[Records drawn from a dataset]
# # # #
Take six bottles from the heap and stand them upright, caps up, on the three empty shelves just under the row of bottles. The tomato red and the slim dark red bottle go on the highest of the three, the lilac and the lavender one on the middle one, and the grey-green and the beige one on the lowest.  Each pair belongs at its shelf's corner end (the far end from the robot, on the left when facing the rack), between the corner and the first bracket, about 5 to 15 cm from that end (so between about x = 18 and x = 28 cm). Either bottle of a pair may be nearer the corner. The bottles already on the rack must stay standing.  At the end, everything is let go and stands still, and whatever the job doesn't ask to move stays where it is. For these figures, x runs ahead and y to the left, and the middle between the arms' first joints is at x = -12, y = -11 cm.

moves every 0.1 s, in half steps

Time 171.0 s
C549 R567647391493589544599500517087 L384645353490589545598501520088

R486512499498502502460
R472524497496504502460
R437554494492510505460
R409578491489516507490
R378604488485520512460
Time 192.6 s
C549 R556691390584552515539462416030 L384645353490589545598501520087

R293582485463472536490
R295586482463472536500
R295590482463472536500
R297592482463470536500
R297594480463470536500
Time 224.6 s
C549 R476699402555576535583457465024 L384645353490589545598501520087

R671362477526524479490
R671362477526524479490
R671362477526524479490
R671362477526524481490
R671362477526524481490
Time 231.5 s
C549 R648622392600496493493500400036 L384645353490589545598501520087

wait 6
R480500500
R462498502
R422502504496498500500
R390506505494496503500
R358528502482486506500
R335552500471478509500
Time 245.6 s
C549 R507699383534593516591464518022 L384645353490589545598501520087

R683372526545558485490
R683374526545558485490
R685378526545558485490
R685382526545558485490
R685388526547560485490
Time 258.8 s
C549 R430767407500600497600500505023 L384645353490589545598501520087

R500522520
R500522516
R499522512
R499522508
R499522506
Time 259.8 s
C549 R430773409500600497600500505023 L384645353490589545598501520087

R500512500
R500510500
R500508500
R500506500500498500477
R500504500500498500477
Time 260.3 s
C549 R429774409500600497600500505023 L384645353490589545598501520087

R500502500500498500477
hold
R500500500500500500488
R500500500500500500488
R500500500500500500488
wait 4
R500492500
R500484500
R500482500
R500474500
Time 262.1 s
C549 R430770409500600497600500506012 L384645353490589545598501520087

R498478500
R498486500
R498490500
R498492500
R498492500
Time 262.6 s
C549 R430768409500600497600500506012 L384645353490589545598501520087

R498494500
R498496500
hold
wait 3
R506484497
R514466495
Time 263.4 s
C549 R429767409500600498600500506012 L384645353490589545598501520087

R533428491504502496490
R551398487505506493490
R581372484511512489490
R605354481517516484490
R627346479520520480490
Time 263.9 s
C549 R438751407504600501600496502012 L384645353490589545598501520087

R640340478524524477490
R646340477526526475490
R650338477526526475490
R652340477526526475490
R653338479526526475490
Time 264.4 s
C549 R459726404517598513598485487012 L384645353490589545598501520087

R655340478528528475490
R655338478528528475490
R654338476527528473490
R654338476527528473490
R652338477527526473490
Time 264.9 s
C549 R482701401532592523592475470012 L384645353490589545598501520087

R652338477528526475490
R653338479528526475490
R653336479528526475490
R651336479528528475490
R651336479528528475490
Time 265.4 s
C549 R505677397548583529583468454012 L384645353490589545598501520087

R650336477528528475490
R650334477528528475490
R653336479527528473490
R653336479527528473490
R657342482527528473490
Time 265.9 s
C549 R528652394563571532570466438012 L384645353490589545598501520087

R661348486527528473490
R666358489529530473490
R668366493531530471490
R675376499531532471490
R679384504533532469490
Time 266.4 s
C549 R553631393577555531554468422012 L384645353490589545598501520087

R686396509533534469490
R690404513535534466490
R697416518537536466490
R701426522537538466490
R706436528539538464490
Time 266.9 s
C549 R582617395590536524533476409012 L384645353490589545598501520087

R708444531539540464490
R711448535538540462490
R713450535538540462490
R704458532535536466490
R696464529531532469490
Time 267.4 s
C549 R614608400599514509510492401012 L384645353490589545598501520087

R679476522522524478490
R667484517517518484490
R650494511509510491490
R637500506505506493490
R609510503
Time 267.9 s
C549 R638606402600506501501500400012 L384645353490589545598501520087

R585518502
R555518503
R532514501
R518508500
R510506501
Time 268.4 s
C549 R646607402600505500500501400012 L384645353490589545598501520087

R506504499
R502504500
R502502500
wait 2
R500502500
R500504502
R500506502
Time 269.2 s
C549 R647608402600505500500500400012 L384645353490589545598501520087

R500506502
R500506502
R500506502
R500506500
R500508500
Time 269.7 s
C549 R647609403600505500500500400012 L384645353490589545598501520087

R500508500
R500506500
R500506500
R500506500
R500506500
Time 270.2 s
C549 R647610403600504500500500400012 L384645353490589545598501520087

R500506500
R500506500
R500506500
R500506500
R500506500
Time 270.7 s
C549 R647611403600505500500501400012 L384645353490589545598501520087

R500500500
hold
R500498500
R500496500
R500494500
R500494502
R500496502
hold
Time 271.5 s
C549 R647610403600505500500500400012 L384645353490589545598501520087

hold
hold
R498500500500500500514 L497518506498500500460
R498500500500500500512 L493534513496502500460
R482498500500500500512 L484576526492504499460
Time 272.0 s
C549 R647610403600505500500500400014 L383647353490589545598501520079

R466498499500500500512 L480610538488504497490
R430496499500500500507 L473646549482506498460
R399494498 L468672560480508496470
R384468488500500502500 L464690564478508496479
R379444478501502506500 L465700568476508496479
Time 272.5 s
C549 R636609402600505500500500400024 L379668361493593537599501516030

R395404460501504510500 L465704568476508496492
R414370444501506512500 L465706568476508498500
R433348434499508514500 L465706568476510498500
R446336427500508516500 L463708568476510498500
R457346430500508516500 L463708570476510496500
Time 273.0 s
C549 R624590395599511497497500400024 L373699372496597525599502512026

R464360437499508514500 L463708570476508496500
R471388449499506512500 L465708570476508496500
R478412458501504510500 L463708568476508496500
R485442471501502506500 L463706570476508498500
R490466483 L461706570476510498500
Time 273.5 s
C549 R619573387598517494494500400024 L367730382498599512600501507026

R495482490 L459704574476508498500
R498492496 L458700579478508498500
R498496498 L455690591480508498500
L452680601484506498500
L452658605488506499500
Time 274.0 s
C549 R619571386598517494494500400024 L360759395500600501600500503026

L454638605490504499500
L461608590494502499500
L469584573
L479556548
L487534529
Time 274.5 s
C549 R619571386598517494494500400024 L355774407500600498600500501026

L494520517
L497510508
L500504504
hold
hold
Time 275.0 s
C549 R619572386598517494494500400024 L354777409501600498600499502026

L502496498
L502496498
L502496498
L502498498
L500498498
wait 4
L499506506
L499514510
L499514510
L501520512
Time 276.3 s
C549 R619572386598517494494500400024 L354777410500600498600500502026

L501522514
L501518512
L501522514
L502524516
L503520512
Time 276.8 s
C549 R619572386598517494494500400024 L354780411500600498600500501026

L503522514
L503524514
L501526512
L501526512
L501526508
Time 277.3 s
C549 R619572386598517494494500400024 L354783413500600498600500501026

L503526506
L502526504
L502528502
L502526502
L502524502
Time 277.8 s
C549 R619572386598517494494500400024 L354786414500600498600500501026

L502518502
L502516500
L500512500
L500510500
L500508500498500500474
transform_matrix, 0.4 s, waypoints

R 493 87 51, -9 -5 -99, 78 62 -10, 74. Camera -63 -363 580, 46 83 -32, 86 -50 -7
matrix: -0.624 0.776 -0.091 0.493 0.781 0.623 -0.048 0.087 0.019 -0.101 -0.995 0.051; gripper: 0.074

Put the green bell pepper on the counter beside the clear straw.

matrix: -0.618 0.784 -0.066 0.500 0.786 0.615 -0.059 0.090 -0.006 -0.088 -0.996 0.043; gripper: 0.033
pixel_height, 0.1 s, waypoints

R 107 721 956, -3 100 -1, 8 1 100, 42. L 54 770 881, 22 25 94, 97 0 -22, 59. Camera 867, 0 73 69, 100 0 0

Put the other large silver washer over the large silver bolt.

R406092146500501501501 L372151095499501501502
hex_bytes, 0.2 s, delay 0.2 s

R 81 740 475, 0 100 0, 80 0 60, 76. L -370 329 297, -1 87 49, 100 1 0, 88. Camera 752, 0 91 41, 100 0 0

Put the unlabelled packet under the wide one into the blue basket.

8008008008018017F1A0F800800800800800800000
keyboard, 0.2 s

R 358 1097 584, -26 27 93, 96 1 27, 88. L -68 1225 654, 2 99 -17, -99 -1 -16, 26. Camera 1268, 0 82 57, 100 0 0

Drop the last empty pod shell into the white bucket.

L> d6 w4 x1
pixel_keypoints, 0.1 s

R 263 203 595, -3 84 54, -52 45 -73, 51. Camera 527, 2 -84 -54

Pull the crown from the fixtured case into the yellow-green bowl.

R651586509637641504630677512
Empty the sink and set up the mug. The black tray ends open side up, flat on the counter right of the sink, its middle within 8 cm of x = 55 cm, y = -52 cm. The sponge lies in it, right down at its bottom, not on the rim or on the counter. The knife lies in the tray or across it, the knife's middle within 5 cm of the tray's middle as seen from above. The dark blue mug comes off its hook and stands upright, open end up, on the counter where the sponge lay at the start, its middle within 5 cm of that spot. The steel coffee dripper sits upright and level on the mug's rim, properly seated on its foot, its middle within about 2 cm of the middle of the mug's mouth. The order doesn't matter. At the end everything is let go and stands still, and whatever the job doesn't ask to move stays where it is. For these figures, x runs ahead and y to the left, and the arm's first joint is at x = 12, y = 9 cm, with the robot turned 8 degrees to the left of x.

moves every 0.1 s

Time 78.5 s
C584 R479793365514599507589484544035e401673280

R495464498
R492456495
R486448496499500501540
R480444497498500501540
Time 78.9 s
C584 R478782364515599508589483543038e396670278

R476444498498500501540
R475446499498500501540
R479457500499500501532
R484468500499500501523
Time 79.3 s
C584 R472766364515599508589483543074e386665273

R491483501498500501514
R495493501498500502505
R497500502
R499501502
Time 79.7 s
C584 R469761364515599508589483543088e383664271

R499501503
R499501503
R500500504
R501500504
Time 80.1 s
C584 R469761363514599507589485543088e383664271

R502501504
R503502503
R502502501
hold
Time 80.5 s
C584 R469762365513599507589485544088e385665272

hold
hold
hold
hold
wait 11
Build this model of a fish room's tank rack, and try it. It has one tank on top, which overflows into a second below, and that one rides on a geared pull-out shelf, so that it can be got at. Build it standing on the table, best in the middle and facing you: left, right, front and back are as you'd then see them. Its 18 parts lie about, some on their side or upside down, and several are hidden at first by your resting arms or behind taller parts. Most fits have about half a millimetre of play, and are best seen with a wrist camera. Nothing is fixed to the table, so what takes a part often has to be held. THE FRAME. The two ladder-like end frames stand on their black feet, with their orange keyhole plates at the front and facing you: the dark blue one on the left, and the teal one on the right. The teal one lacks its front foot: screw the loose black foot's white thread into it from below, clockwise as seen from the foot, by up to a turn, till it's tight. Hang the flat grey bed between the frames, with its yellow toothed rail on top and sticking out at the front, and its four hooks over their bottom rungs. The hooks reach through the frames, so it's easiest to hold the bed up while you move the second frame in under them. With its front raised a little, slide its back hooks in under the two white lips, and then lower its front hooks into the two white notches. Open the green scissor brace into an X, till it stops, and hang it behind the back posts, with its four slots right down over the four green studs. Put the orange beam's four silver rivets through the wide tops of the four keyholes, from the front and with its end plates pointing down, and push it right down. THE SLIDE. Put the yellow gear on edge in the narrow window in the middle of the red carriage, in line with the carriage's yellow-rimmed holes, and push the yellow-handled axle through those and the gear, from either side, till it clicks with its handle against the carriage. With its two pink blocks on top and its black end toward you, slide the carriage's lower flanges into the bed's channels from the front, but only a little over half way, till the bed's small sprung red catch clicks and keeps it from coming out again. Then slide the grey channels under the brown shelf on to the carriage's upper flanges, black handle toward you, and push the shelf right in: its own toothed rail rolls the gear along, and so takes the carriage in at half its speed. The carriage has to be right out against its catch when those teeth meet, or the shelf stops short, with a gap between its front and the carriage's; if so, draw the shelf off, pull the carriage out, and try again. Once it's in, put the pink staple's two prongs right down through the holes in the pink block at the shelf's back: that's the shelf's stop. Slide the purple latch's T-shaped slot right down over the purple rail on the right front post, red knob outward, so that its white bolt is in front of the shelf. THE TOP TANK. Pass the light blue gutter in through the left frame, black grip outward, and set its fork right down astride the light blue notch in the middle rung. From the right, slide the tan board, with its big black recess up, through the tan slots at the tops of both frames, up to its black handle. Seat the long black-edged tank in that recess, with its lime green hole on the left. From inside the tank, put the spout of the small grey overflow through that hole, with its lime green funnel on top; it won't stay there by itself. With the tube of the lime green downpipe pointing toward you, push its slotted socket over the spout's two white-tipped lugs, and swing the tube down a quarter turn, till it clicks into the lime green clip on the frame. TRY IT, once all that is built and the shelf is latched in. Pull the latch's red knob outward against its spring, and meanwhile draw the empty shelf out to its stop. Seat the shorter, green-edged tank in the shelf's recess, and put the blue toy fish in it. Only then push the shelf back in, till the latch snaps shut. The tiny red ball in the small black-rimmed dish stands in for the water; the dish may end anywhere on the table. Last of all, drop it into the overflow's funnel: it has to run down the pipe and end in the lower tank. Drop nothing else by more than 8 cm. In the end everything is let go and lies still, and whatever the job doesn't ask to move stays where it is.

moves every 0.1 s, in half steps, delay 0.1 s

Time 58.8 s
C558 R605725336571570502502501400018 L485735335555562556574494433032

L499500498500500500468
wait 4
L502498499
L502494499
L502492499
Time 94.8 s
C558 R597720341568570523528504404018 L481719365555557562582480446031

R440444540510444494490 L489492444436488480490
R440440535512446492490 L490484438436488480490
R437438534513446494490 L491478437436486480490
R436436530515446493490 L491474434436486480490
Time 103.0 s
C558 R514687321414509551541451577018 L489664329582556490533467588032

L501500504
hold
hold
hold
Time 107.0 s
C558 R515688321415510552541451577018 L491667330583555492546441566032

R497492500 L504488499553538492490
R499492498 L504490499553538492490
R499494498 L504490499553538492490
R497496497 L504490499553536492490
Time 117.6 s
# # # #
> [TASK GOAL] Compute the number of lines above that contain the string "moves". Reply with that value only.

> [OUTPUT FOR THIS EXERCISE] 3